[Asterisk-Users] Re: VoIP SPAM, what's next ?

[Soren Rathje]

John Todd wrote:
> At 10:09 PM +0200 on 8/10/04, Soren Rathje wrote:
>> John Todd wrote:
>>>  At 7:14 PM +0200 on 8/10/04, Soren Rathje wrote:
>>>>  Gang,
>>>> 
>> [snip]
>>>> 
>>>>  /Soren
>>>> 
>>>>  It is the mark of an educated mind to be able to entertain a
>>>>  thought without accepting it.
>>>>  - Aristotle
>>> 
>> 
>> Ok, so we moved here from *-dev, no problem... ;-)
>> 
>>  > VOIP Spam is actually pretty trivial to take care of, if only the
>>>  manufacturers would wise up.  We're in the same place we were with
>>>  SMTP about twelve years ago.  I'm sure we'll see a slew of patents
>>>  and chest-pounding by people with obvious or trivial solutions -
>>>  welcome to the New WIPO World.
>>> 
>>>  The solution is simple: "End devices should have the option to only
>>>  accept authenticated requests."
>> 
>> If IP Telephony is supposed to "grow up"/mature into a technology
>> that will replace TDM over time, this is not an option unless you
>> are building whitelists of gigantic proportions...
>> 
> 
> You're jumping to an overly broad conclusion that whitelists must be
> created to contain the whole world.   I'm saying that I don't know
> the combination that will best serve the purpose: whitelists,
> blacklists, chains of trust, PKI, whatever.  I _do_ know that if my
> phone keeps accepting calls from everyone without using _any_ method
> of authentication, that we can't even debate what method is best or
> worst, because the calls will just pour in through the unprotected
> last device in the path.
> 
>>  > That's pretty simple, but that is the key to the whole solution.
>>>  However, most end devices will blindly accept any call that they're
>>>  given, so long as the destination number is correct.  I've seen a
>>>  few phones (Polycom is the only one that comes to mind) which will
>>>  challenge INVITEs.  SIP devices are pretty smart, but I don't think
>>>  they're capable of being "totally" smart.  The proxy in the middle
>>>  will have to retain some intelligence and reference some type of
>>>  permissions model or database to allow calls through or not.  I
>>>  trust that industry (and quasi-industry, like Asterisk)
>>>  programmers will come up with dozens of ways of intercepting and
>>>  thrashing unsolicited phone call, so long as there is no back door
>>>  that the spammer can sleaze through to get right to the desktop.
>> 
>> It challenges the concept of e164.arpa.

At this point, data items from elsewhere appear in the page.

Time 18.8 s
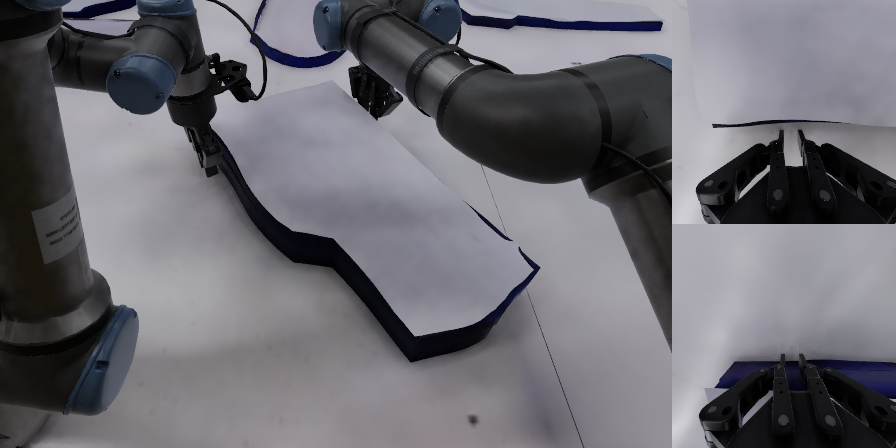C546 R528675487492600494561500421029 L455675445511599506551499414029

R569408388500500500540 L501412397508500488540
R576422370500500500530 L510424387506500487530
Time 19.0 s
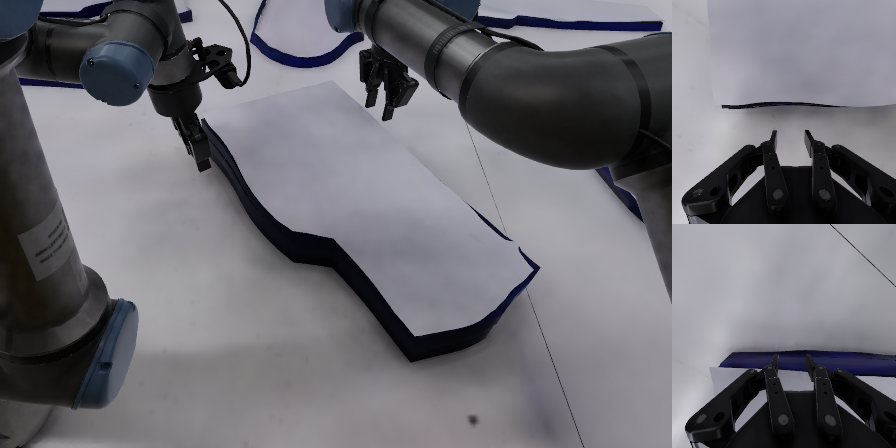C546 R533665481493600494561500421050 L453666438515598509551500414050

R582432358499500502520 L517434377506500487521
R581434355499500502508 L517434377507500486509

Eh.. The above line was supposed to go in a reply to someone else.. *embarrased*

What I meant to say (write) was that I agree with you but that would mean that P2P VoIP is no longer an option unless the same logic is introduced into UA's.

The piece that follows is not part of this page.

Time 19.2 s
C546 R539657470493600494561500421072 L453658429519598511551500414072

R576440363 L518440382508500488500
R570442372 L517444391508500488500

Oh shute, the reply went to a completely different list...

> 
> I do not agree with that at all.  You're putting words into the
> mouths of the users of the service.  Not everyone wants their phone
> on the open Internet; most people don't, actually (regardless of
> opinions on this list.)  If the "do not call" database of standard
> telephony in the USA is any reflection of typical opinion on how
> telephony should be regulated from unrestricted inbound calling, I
> would say that most people will be overjoyed to have their calls
> filtered by an intelligent proxy in the future, so long as they have
> control of the process.  I suspect that my SIP device will not have
> much say in this future world of authentication, other than taking
> it's marching orders only from authenticated sources, and perhaps
> having some features to allow me to (during/post call DTMF, or
> screen-based, or voice commands, or whatever) add a caller to a
> whitelist or blacklist.
> 

I guess that callers originating from China (an example) do not really care about the american DNC database nor do they have access to it.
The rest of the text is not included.